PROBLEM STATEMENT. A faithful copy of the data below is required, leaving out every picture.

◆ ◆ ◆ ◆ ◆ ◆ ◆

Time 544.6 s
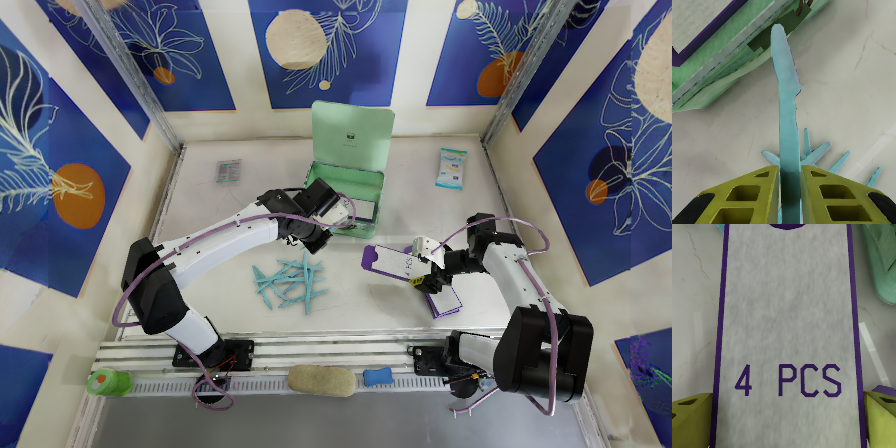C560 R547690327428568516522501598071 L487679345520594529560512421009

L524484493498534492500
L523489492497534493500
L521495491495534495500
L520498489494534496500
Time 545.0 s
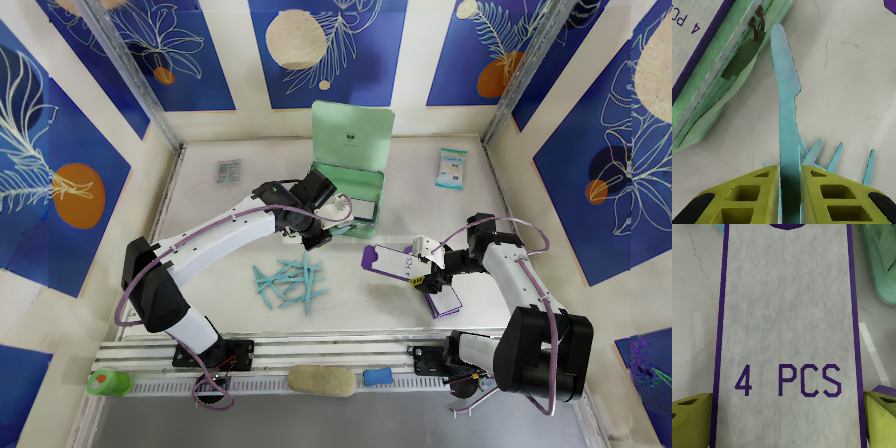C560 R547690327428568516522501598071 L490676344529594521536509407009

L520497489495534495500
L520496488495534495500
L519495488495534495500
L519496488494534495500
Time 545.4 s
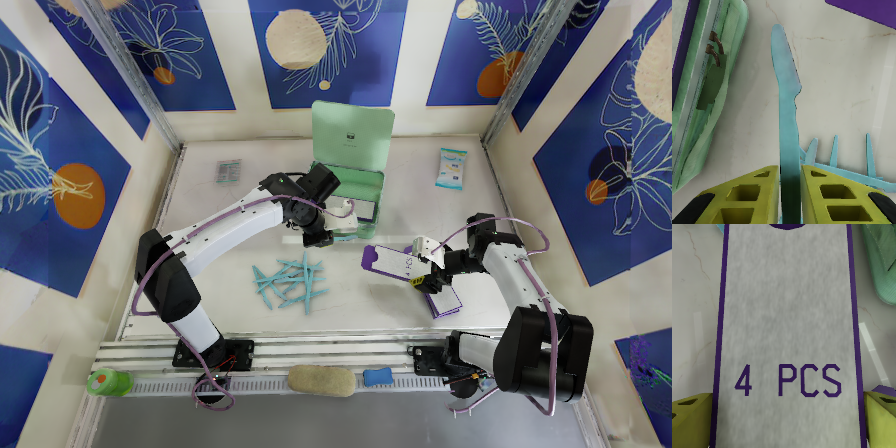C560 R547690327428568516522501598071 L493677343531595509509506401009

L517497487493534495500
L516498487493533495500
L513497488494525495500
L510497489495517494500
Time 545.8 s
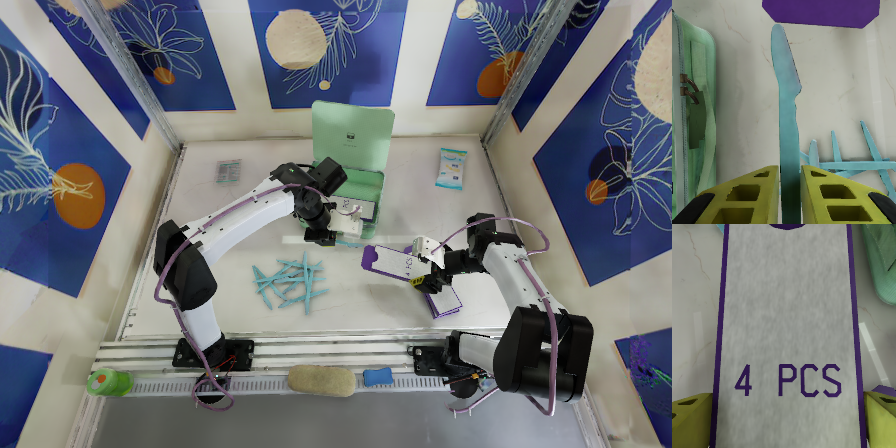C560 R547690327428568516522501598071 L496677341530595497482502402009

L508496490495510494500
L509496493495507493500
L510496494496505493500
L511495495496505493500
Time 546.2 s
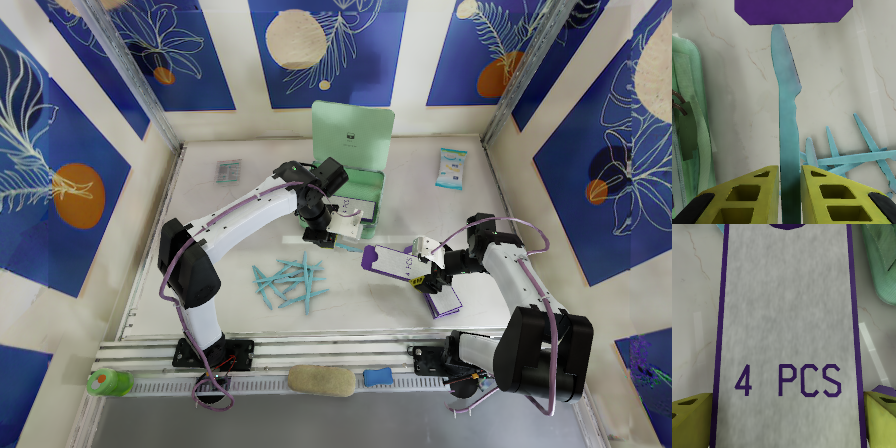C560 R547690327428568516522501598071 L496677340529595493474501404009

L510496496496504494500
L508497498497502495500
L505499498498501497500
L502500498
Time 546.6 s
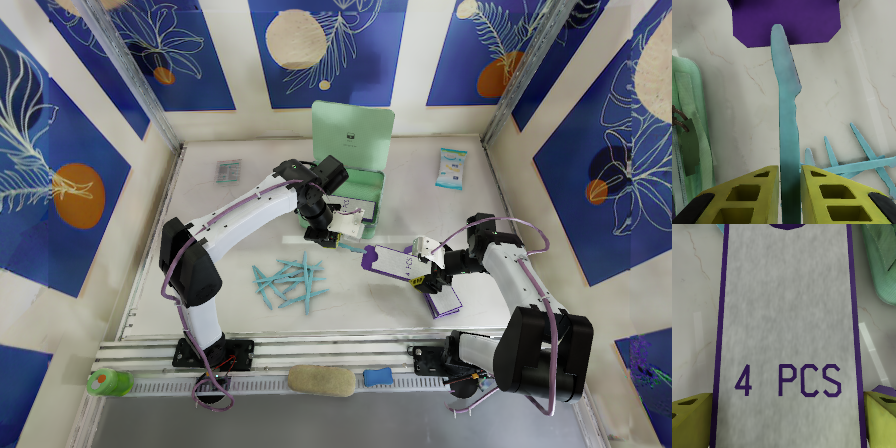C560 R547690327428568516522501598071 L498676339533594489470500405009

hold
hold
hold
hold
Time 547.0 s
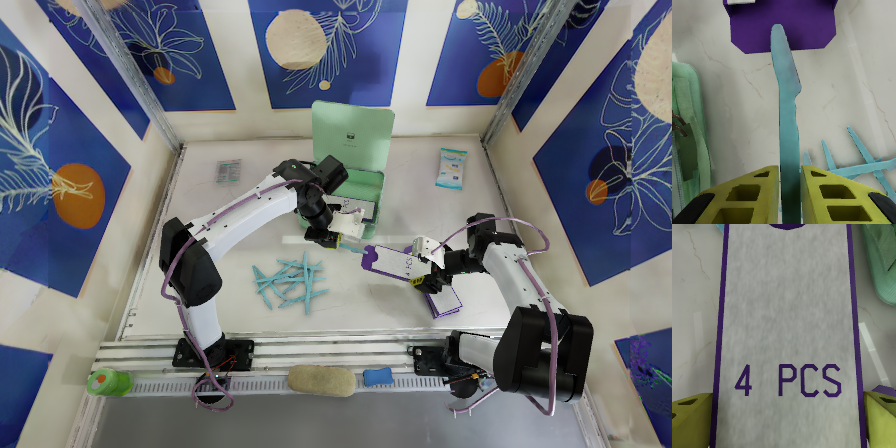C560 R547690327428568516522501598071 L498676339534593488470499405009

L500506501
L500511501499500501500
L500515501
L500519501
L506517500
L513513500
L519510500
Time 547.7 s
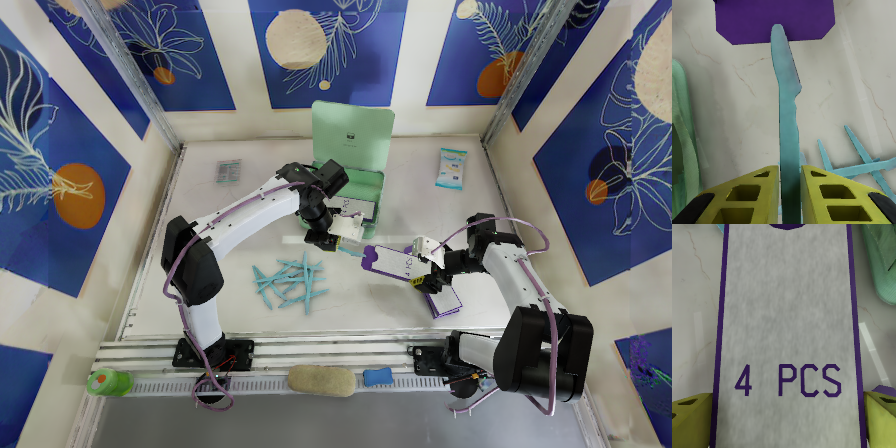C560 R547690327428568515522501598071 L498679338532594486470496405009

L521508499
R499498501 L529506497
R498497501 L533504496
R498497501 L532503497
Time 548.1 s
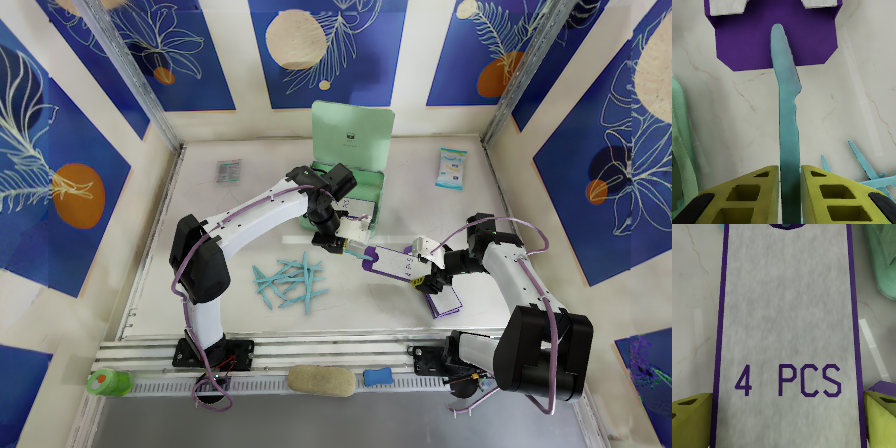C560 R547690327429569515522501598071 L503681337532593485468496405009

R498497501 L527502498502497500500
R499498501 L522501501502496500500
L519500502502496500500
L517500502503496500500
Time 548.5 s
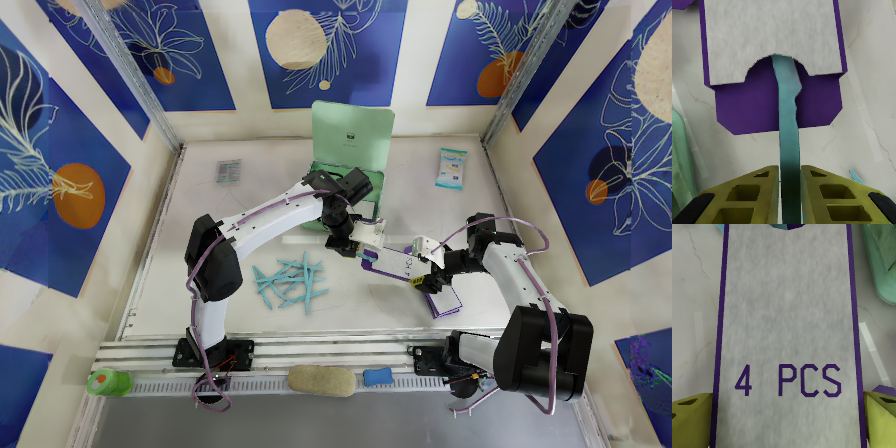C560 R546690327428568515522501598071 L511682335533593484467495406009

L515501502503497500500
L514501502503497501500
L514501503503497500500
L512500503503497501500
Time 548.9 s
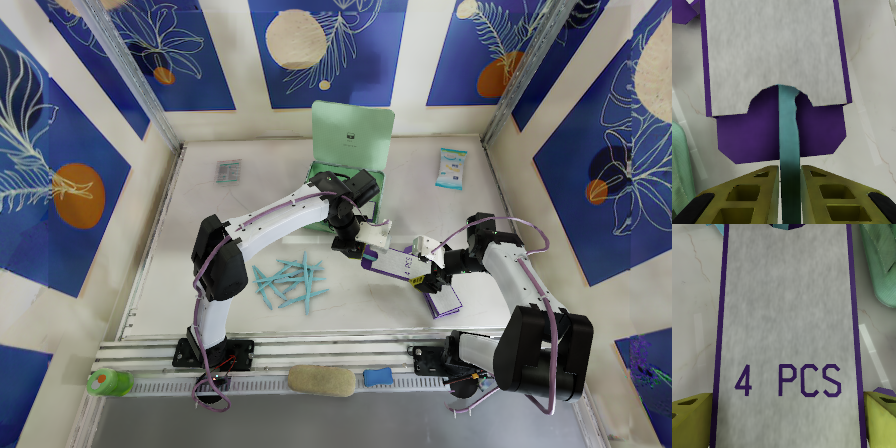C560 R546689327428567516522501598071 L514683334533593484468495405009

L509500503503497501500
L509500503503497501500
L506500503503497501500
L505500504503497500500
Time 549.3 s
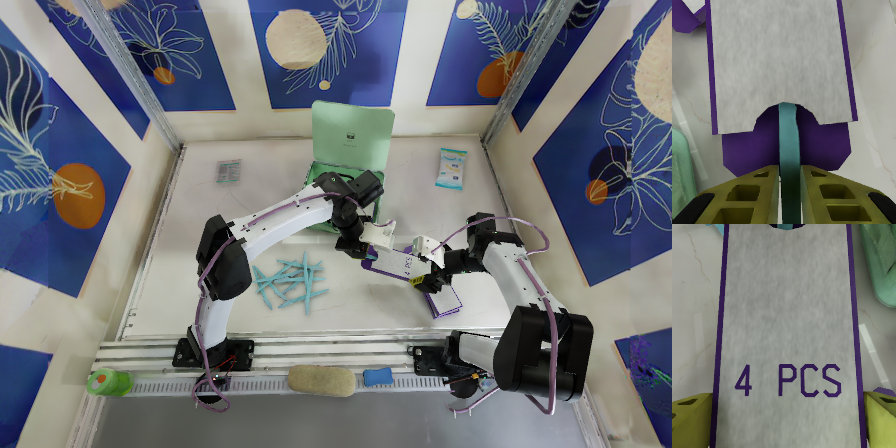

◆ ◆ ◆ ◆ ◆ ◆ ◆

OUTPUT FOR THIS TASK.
Time 544.6 s
C560 R547690327428568516522501598071 L487679345520594529560512421009

L524484493498534492500
L523489492497534493500
L521495491495534495500
L520498489494534496500
Time 545.0 s
C560 R547690327428568516522501598071 L490676344529594521536509407009

L520497489495534495500
L520496488495534495500
L519495488495534495500
L519496488494534495500
Time 545.4 s
C560 R547690327428568516522501598071 L493677343531595509509506401009

L517497487493534495500
L516498487493533495500
L513497488494525495500
L510497489495517494500
Time 545.8 s
C560 R547690327428568516522501598071 L496677341530595497482502402009

L508496490495510494500
L509496493495507493500
L510496494496505493500
L511495495496505493500
Time 546.2 s
C560 R547690327428568516522501598071 L496677340529595493474501404009

L510496496496504494500
L508497498497502495500
L505499498498501497500
L502500498
Time 546.6 s
C560 R547690327428568516522501598071 L498676339533594489470500405009

hold
hold
hold
hold
Time 547.0 s
C560 R547690327428568516522501598071 L498676339534593488470499405009

L500506501
L500511501499500501500
L500515501
L500519501
L506517500
L513513500
L519510500
Time 547.7 s
C560 R547690327428568515522501598071 L498679338532594486470496405009

L521508499
R499498501 L529506497
R498497501 L533504496
R498497501 L532503497
Time 548.1 s
C560 R547690327429569515522501598071 L503681337532593485468496405009

R498497501 L527502498502497500500
R499498501 L522501501502496500500
L519500502502496500500
L517500502503496500500
Time 548.5 s
C560 R546690327428568515522501598071 L511682335533593484467495406009

L515501502503497500500
L514501502503497501500
L514501503503497500500
L512500503503497501500
Time 548.9 s
C560 R546689327428567516522501598071 L514683334533593484468495405009

L509500503503497501500
L509500503503497501500
L506500503503497501500
L505500504503497500500
Time 549.3 s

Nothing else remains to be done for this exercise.